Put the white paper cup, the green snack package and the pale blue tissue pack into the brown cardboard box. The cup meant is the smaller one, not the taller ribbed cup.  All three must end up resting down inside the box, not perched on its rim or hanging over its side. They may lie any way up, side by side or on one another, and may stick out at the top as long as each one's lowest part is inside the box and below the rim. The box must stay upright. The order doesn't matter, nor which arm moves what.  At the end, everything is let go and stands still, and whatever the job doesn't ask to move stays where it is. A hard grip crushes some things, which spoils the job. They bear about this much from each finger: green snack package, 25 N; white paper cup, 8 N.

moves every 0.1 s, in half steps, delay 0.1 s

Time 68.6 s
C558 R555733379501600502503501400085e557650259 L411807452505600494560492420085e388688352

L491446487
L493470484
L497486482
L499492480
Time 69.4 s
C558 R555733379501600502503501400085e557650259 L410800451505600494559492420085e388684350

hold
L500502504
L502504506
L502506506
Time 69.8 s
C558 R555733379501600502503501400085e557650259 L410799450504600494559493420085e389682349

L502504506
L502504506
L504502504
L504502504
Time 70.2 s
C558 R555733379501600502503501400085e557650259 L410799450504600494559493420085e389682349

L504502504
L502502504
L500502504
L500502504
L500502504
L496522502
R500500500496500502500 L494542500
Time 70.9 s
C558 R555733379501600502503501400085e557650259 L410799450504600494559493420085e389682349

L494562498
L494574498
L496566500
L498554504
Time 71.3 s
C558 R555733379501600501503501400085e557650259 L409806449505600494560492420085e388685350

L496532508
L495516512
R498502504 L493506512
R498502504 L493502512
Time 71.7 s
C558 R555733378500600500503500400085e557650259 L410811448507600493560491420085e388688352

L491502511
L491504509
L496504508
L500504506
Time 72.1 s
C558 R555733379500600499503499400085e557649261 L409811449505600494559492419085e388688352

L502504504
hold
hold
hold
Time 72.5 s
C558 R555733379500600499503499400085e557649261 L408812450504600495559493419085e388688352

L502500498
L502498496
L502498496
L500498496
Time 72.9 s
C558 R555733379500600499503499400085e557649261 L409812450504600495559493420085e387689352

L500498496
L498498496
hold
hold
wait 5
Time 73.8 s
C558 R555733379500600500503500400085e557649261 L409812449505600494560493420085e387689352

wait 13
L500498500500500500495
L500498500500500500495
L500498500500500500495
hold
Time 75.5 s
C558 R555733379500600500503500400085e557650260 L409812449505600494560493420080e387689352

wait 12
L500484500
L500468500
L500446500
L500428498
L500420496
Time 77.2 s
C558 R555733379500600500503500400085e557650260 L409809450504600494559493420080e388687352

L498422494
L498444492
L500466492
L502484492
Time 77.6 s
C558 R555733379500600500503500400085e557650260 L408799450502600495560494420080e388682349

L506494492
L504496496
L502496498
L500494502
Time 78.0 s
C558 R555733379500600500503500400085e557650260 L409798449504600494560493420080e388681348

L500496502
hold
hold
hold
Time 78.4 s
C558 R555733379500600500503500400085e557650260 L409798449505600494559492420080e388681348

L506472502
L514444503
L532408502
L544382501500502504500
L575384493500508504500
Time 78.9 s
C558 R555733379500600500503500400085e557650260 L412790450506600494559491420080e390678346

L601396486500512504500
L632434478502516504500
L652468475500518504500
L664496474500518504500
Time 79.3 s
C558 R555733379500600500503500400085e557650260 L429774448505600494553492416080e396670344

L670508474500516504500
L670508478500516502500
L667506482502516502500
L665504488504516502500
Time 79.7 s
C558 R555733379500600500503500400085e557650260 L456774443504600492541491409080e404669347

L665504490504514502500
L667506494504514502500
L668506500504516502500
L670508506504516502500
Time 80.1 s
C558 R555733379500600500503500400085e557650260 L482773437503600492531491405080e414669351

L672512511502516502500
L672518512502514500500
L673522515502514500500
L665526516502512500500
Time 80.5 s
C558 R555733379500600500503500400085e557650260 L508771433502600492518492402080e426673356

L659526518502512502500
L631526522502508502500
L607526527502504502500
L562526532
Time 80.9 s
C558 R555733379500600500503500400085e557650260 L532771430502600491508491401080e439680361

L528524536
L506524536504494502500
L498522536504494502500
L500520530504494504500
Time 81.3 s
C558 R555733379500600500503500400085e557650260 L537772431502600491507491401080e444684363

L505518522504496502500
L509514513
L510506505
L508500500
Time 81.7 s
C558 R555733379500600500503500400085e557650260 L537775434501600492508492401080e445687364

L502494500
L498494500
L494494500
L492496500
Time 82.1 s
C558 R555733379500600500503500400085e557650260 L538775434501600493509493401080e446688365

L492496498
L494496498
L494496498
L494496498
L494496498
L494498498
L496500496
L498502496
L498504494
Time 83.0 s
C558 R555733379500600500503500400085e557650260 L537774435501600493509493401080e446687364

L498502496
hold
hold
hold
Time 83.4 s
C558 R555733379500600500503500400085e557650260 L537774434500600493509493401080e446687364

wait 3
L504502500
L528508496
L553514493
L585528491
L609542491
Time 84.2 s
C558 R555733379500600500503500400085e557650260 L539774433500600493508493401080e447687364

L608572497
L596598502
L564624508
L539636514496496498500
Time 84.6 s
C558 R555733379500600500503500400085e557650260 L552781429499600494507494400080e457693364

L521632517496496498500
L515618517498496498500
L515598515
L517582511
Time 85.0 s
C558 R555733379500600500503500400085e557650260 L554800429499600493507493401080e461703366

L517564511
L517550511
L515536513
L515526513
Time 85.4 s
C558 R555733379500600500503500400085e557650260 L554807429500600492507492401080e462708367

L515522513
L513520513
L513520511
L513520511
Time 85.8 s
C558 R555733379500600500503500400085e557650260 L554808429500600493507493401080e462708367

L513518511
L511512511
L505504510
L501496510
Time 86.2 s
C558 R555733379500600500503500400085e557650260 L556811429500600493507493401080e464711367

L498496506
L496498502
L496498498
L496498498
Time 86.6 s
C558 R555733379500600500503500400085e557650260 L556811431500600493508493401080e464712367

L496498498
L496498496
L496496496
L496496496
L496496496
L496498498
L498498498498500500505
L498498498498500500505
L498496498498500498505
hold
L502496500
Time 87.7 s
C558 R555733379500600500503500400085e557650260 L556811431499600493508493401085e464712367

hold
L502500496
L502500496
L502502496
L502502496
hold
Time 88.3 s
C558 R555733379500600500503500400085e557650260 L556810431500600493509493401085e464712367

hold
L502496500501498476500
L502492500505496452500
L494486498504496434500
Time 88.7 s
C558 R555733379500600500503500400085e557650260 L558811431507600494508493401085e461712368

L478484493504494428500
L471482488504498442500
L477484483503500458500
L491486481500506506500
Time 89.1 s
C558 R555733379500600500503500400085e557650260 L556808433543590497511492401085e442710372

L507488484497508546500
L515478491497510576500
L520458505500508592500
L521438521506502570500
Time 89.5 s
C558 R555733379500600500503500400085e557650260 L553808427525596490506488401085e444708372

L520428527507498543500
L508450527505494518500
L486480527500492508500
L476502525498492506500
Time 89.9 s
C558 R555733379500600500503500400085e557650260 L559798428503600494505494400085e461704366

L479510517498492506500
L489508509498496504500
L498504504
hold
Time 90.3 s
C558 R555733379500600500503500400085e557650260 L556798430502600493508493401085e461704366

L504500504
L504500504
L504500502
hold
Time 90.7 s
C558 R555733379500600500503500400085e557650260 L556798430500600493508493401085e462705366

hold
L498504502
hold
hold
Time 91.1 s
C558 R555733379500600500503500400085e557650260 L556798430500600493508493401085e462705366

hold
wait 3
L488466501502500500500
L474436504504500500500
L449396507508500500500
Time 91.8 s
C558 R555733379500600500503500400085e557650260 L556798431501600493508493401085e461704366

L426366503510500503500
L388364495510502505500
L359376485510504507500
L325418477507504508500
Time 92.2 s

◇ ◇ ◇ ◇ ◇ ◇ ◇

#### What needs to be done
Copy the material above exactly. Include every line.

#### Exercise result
Put the white paper cup, the green snack package and the pale blue tissue pack into the brown cardboard box. The cup meant is the smaller one, not the taller ribbed cup.  All three must end up resting down inside the box, not perched on its rim or hanging over its side. They may lie any way up, side by side or on one another, and may stick out at the top as long as each one's lowest part is inside the box and below the rim. The box must stay upright. The order doesn't matter, nor which arm moves what.  At the end, everything is let go and stands still, and whatever the job doesn't ask to move stays where it is. A hard grip crushes some things, which spoils the job. They bear about this much from each finger: green snack package, 25 N; white paper cup, 8 N.

moves every 0.1 s, in half steps, delay 0.1 s

Time 68.6 s
C558 R555733379501600502503501400085e557650259 L411807452505600494560492420085e388688352

L491446487
L493470484
L497486482
L499492480
Time 69.4 s
C558 R555733379501600502503501400085e557650259 L410800451505600494559492420085e388684350

hold
L500502504
L502504506
L502506506
Time 69.8 s
C558 R555733379501600502503501400085e557650259 L410799450504600494559493420085e389682349

L502504506
L502504506
L504502504
L504502504
Time 70.2 s
C558 R555733379501600502503501400085e557650259 L410799450504600494559493420085e389682349

L504502504
L502502504
L500502504
L500502504
L500502504
L496522502
R500500500496500502500 L494542500
Time 70.9 s
C558 R555733379501600502503501400085e557650259 L410799450504600494559493420085e389682349

L494562498
L494574498
L496566500
L498554504
Time 71.3 s
C558 R555733379501600501503501400085e557650259 L409806449505600494560492420085e388685350

L496532508
L495516512
R498502504 L493506512
R498502504 L493502512
Time 71.7 s
C558 R555733378500600500503500400085e557650259 L410811448507600493560491420085e388688352

L491502511
L491504509
L496504508
L500504506
Time 72.1 s
C558 R555733379500600499503499400085e557649261 L409811449505600494559492419085e388688352

L502504504
hold
hold
hold
Time 72.5 s
C558 R555733379500600499503499400085e557649261 L408812450504600495559493419085e388688352

L502500498
L502498496
L502498496
L500498496
Time 72.9 s
C558 R555733379500600499503499400085e557649261 L409812450504600495559493420085e387689352

L500498496
L498498496
hold
hold
wait 5
Time 73.8 s
C558 R555733379500600500503500400085e557649261 L409812449505600494560493420085e387689352

wait 13
L500498500500500500495
L500498500500500500495
L500498500500500500495
hold
Time 75.5 s
C558 R555733379500600500503500400085e557650260 L409812449505600494560493420080e387689352

wait 12
L500484500
L500468500
L500446500
L500428498
L500420496
Time 77.2 s
C558 R555733379500600500503500400085e557650260 L409809450504600494559493420080e388687352

L498422494
L498444492
L500466492
L502484492
Time 77.6 s
C558 R555733379500600500503500400085e557650260 L408799450502600495560494420080e388682349

L506494492
L504496496
L502496498
L500494502
Time 78.0 s
C558 R555733379500600500503500400085e557650260 L409798449504600494560493420080e388681348

L500496502
hold
hold
hold
Time 78.4 s
C558 R555733379500600500503500400085e557650260 L409798449505600494559492420080e388681348

L506472502
L514444503
L532408502
L544382501500502504500
L575384493500508504500
Time 78.9 s
C558 R555733379500600500503500400085e557650260 L412790450506600494559491420080e390678346

L601396486500512504500
L632434478502516504500
L652468475500518504500
L664496474500518504500
Time 79.3 s
C558 R555733379500600500503500400085e557650260 L429774448505600494553492416080e396670344

L670508474500516504500
L670508478500516502500
L667506482502516502500
L665504488504516502500
Time 79.7 s
C558 R555733379500600500503500400085e557650260 L456774443504600492541491409080e404669347

L665504490504514502500
L667506494504514502500
L668506500504516502500
L670508506504516502500
Time 80.1 s
C558 R555733379500600500503500400085e557650260 L482773437503600492531491405080e414669351

L672512511502516502500
L672518512502514500500
L673522515502514500500
L665526516502512500500
Time 80.5 s
C558 R555733379500600500503500400085e557650260 L508771433502600492518492402080e426673356

L659526518502512502500
L631526522502508502500
L607526527502504502500
L562526532
Time 80.9 s
C558 R555733379500600500503500400085e557650260 L532771430502600491508491401080e439680361

L528524536
L506524536504494502500
L498522536504494502500
L500520530504494504500
Time 81.3 s
C558 R555733379500600500503500400085e557650260 L537772431502600491507491401080e444684363

L505518522504496502500
L509514513
L510506505
L508500500
Time 81.7 s
C558 R555733379500600500503500400085e557650260 L537775434501600492508492401080e445687364

L502494500
L498494500
L494494500
L492496500
Time 82.1 s
C558 R555733379500600500503500400085e557650260 L538775434501600493509493401080e446688365

L492496498
L494496498
L494496498
L494496498
L494496498
L494498498
L496500496
L498502496
L498504494
Time 83.0 s
C558 R555733379500600500503500400085e557650260 L537774435501600493509493401080e446687364

L498502496
hold
hold
hold
Time 83.4 s
C558 R555733379500600500503500400085e557650260 L537774434500600493509493401080e446687364

wait 3
L504502500
L528508496
L553514493
L585528491
L609542491
Time 84.2 s
C558 R555733379500600500503500400085e557650260 L539774433500600493508493401080e447687364

L608572497
L596598502
L564624508
L539636514496496498500
Time 84.6 s
C558 R555733379500600500503500400085e557650260 L552781429499600494507494400080e457693364

L521632517496496498500
L515618517498496498500
L515598515
L517582511
Time 85.0 s
C558 R555733379500600500503500400085e557650260 L554800429499600493507493401080e461703366

L517564511
L517550511
L515536513
L515526513
Time 85.4 s
C558 R555733379500600500503500400085e557650260 L554807429500600492507492401080e462708367

L515522513
L513520513
L513520511
L513520511
Time 85.8 s
C558 R555733379500600500503500400085e557650260 L554808429500600493507493401080e462708367

L513518511
L511512511
L505504510
L501496510
Time 86.2 s
C558 R555733379500600500503500400085e557650260 L556811429500600493507493401080e464711367

L498496506
L496498502
L496498498
L496498498
Time 86.6 s
C558 R555733379500600500503500400085e557650260 L556811431500600493508493401080e464712367

L496498498
L496498496
L496496496
L496496496
L496496496
L496498498
L498498498498500500505
L498498498498500500505
L498496498498500498505
hold
L502496500
Time 87.7 s
C558 R555733379500600500503500400085e557650260 L556811431499600493508493401085e464712367

hold
L502500496
L502500496
L502502496
L502502496
hold
Time 88.3 s
C558 R555733379500600500503500400085e557650260 L556810431500600493509493401085e464712367

hold
L502496500501498476500
L502492500505496452500
L494486498504496434500
Time 88.7 s
C558 R555733379500600500503500400085e557650260 L558811431507600494508493401085e461712368

L478484493504494428500
L471482488504498442500
L477484483503500458500
L491486481500506506500
Time 89.1 s
C558 R555733379500600500503500400085e557650260 L556808433543590497511492401085e442710372

L507488484497508546500
L515478491497510576500
L520458505500508592500
L521438521506502570500
Time 89.5 s
C558 R555733379500600500503500400085e557650260 L553808427525596490506488401085e444708372

L520428527507498543500
L508450527505494518500
L486480527500492508500
L476502525498492506500
Time 89.9 s
C558 R555733379500600500503500400085e557650260 L559798428503600494505494400085e461704366

L479510517498492506500
L489508509498496504500
L498504504
hold
Time 90.3 s
C558 R555733379500600500503500400085e557650260 L556798430502600493508493401085e461704366

L504500504
L504500504
L504500502
hold
Time 90.7 s
C558 R555733379500600500503500400085e557650260 L556798430500600493508493401085e462705366

hold
L498504502
hold
hold
Time 91.1 s
C558 R555733379500600500503500400085e557650260 L556798430500600493508493401085e462705366

hold
wait 3
L488466501502500500500
L474436504504500500500
L449396507508500500500
Time 91.8 s
C558 R555733379500600500503500400085e557650260 L556798431501600493508493401085e461704366

L426366503510500503500
L388364495510502505500
L359376485510504507500
L325418477507504508500
Time 92.2 s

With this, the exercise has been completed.